Illuccix (Kit for the preparation of 68Ga PSMA-11 Injection) is a positron emission tomography (PET) agent for the diagnostic imaging of men with prostate cancer.
The TGA has approved Illuccix for patients with prostate cancer who are at risk of metastasis and who are suitable for initial definitive therapy as well as those with prostate cancer who have suspected recurrence based on elevated serum prostate-specific antigen (PSA) level.
Illuccix, after radiolabeling with gallium-68, is the first commercially approved PSMA-PET imaging agent available in Australia.
Telix's Dr David Cade said, “The approval of Illuccix means Australian patients with prostate cancer will have broad access to a TGA-approved PSMA-PET imaging agent. This new mode of imaging has been recognised in leading clinical practice guidelines as superior to conventional imaging with CT1 or MRI2, for the staging of prostate cancer. Illuccix attaches to prostate cancer cells expressing PSMA and can be picked up by a PET scanner, giving physicians the ability to visualise tumour cells, including very small metastases, wherever they are in the body.”

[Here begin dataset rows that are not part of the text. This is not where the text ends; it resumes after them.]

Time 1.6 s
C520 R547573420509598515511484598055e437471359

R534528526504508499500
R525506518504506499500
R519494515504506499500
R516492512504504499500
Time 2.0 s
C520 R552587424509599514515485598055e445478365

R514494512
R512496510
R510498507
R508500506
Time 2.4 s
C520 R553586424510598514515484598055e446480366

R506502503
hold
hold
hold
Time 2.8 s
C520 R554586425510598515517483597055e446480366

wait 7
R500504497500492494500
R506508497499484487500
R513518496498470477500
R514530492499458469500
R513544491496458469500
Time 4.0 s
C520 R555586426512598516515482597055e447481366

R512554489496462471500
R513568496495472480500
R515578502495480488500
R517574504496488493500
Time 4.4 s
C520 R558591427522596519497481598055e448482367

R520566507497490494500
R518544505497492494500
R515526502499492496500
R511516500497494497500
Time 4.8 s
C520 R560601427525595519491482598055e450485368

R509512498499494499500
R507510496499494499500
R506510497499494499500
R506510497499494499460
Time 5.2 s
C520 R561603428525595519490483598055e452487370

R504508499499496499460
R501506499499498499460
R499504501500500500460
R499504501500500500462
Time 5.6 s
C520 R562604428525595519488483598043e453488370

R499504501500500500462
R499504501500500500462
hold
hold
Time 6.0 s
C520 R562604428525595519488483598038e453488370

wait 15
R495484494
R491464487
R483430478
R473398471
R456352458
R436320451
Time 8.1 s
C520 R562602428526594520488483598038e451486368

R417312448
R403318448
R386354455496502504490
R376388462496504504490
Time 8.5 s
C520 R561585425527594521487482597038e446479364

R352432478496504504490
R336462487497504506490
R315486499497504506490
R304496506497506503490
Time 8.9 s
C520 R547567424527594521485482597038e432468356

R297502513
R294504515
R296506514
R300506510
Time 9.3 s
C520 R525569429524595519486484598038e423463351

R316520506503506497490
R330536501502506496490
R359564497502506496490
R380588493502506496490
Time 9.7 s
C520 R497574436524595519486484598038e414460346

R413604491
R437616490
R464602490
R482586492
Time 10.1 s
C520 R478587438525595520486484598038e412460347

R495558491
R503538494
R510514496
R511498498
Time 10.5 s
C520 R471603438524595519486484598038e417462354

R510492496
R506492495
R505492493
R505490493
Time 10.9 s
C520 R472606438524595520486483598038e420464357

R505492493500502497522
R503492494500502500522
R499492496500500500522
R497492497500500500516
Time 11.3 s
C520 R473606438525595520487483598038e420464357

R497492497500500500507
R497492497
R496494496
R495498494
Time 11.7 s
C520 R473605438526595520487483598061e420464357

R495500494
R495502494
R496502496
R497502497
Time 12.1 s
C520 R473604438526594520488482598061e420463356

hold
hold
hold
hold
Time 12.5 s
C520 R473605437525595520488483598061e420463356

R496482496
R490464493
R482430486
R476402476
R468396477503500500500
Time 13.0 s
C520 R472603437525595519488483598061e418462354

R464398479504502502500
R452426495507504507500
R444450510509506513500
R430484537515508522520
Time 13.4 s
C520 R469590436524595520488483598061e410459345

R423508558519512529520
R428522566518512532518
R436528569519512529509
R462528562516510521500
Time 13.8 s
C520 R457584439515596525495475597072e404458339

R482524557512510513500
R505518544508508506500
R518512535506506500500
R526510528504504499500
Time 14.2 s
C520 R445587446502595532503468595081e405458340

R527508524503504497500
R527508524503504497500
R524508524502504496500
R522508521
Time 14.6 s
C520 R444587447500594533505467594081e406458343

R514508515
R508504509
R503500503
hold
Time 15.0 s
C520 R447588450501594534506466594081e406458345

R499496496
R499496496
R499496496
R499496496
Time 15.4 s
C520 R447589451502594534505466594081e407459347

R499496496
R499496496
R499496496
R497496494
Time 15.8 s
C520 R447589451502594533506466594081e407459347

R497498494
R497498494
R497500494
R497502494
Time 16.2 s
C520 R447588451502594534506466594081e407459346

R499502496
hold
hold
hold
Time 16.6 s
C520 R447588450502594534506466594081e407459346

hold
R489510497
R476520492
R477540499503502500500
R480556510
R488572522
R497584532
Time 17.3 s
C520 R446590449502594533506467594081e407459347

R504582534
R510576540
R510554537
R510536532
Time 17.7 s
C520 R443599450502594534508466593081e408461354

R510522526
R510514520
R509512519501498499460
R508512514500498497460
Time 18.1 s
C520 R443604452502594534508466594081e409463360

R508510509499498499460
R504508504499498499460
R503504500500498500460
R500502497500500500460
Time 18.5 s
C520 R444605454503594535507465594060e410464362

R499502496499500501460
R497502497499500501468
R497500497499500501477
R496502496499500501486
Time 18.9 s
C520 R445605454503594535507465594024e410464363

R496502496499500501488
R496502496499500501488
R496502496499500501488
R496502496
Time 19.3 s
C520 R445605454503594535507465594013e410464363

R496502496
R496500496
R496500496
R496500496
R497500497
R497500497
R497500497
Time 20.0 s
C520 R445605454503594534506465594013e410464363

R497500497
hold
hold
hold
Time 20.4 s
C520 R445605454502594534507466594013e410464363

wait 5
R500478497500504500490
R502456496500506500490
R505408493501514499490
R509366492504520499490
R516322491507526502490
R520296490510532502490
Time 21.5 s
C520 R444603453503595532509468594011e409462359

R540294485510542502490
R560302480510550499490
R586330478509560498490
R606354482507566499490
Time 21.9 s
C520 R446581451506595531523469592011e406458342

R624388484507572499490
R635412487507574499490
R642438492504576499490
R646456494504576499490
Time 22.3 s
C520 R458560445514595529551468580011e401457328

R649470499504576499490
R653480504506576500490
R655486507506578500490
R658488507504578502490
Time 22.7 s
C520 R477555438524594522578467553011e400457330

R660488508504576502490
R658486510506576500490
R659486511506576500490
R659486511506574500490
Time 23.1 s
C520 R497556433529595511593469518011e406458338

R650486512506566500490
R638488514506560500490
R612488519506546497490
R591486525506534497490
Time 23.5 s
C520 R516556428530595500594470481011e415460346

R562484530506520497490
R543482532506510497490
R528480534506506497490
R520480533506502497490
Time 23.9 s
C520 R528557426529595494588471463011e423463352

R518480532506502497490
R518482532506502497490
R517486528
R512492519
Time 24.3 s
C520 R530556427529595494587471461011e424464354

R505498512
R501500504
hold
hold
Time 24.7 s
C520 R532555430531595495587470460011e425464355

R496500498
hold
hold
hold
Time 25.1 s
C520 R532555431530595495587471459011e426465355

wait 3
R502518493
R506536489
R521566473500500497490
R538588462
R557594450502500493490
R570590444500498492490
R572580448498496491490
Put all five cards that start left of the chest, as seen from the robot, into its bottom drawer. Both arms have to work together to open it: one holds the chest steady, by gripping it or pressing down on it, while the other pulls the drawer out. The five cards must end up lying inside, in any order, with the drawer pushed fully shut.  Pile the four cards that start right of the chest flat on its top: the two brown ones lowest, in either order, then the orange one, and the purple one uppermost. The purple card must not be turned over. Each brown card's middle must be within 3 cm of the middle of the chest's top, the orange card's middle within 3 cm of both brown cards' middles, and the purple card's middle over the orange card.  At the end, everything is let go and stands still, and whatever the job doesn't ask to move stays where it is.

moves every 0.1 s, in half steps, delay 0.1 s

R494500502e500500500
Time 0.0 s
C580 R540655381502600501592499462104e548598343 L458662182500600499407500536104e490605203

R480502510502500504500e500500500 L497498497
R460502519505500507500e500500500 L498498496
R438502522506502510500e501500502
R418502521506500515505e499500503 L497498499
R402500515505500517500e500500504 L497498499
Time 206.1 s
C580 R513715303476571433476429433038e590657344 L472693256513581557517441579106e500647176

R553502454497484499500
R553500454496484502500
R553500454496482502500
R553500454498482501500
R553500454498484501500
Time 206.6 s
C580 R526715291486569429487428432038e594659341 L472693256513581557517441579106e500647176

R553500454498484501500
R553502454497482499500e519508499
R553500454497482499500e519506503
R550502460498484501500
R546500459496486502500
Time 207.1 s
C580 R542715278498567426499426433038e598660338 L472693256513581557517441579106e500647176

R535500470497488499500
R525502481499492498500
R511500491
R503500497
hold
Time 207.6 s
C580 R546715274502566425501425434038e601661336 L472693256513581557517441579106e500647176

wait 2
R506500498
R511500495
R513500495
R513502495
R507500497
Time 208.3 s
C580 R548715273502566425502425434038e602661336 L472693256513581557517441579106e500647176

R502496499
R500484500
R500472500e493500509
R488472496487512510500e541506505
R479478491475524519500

CEO Dr Christian Behrenbruch added, “PSMA-PET imaging has been one of the most important developments in prostate cancer management in recent years. As an Australian company, we are especially pleased to be delivering the first TGA-approved, GMP manufactured PSMA-PET imaging agent that will be widely available to Australian patients. The TGA is a sophisticated regulatory authority that is highly regarded in the Asia Pacific region. This approval is an important milestone for Telix, demonstrating the approvability of Illuccix and establishing a blueprint for a series of near-term regulatory submissions and reviews in other important markets across the Asia Pacific.”